El medio secuencial consiste en reemplazar el piruvato por glucosa para incrementar la demanda de energía para el desarrollo hasta blastocisto.

El piruvato es un componente esencial en los primeros estadíos (hasta el tercer día de desarrollo). Sin embargo, a partir de las 8 células hay un aumento en el consumo de glucosa y necesita aminoácidos esenciales y no esenciales para la proliferación y diferenciación celular.

 El medio G1 (Vitrolife) se basa en el nivel de carbohidratos presente en las trompas y aminoácidos esenciales para la división.  Estos aminoácidos son descritos como CAA* (Cleavage Amino Acids), los cuales incrementan la tasa de división y la viabilidad en el estadío embrionario (1 – 8 células); de igual forma estimula el desarrollo del trofoectodermo. Del mismo modo está presente el EDTA, el cual se une a cationes divalentes como hierro, zinc, etc., que se encuentran en el medio como elementos traza contaminantes, con lo que “purifica” el medio de cultivo.
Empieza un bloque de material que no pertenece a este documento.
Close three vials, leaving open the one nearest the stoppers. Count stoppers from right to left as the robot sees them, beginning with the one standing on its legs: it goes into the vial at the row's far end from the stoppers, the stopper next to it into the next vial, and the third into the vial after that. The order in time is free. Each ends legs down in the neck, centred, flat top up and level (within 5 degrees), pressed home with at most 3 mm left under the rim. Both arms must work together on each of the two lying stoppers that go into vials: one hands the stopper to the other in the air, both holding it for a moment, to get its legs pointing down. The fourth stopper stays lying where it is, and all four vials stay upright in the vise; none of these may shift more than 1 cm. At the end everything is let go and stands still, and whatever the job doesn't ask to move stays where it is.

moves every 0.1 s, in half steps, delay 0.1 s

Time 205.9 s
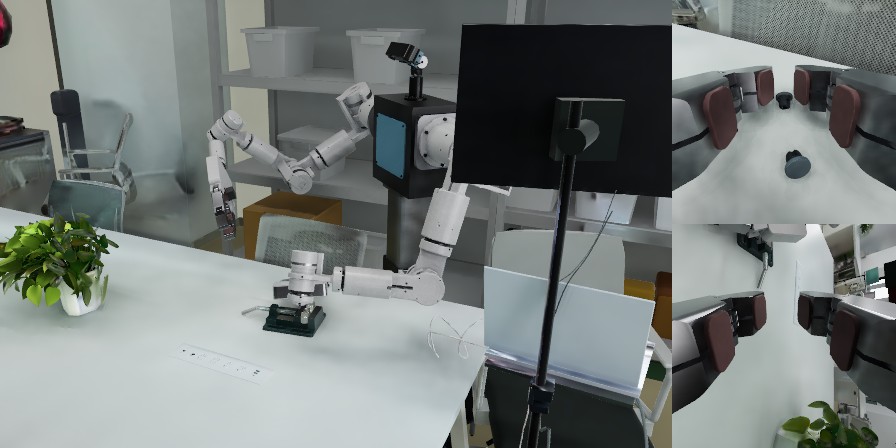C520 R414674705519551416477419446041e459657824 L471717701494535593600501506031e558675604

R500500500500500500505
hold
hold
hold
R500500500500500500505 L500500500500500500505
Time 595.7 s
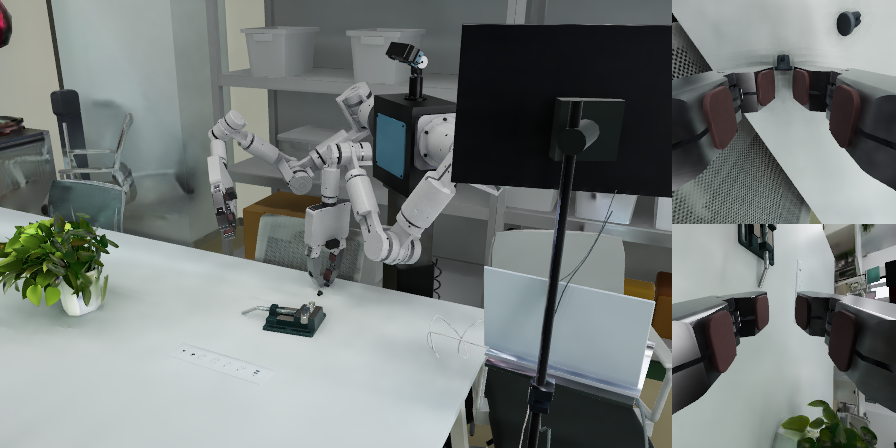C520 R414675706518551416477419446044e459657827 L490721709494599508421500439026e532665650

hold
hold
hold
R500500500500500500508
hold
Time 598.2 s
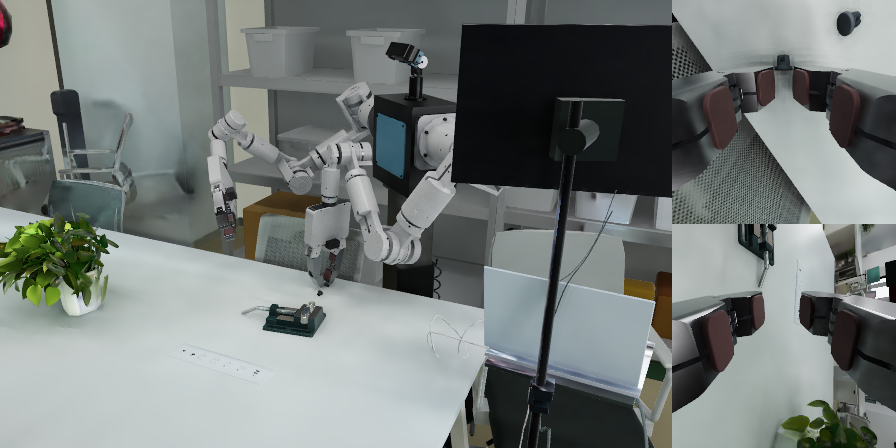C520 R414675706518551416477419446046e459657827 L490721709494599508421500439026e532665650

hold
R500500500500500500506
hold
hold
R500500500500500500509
El medio G2 (Vitrolife) está basado en el nivel de carbohidratos en el útero, además de aminoácidos esenciales y no esenciales.  Este medio contiene aminoácidos CAA (descritos anteriormente) y además contiene ICMAA* (Inner Cell Mass Amino Acids), los cuales estimulan el desarrollo de la masa celular interna e incrementa el desarrollo fetal después de la trasnferencia del blastocisto.  Este medio no contiene EDTA, ya que disminuye el desarrollo de la masa celular interna en el blastocisto.

 En la Tabla No.1 veremos, en resumen, las necesidades y diferencias fisiológicas de los diferentes estadíos celulares.

Con respecto a la concentración de Ca2+/Mg2+, se ha discutido el uso de rojo fenol como indicador de pH, sin llegarse a una conclusión o ventajas con respecto a su uso.

Otro aspecto importante de los medios de cultivos es el efecto que tienen sobre el pH. Este va a depender de la composición del medio, la concentración de bicarbonato sódico y la concentración de CO2 en la atmósfera.

Hoy día los medios secuenciales están estandarizados y son de fácil manejo.  No hay mucha diferencia entre las distintas empresas que se dedican a la elaboración de los medios, los resultados entre una empresa y otra no son muy distintos. Es por ello que es fundamental seguir las investigaciones en cuanto a este tema hasta lograr conseguir un medio de cultivo que brinde a los embriones más de lo conseguido hasta ahora y así lograr evitar las dudas que existen al momento de transferir y conseguir lo más importante que es aumentar la tasa de gestación e implantación.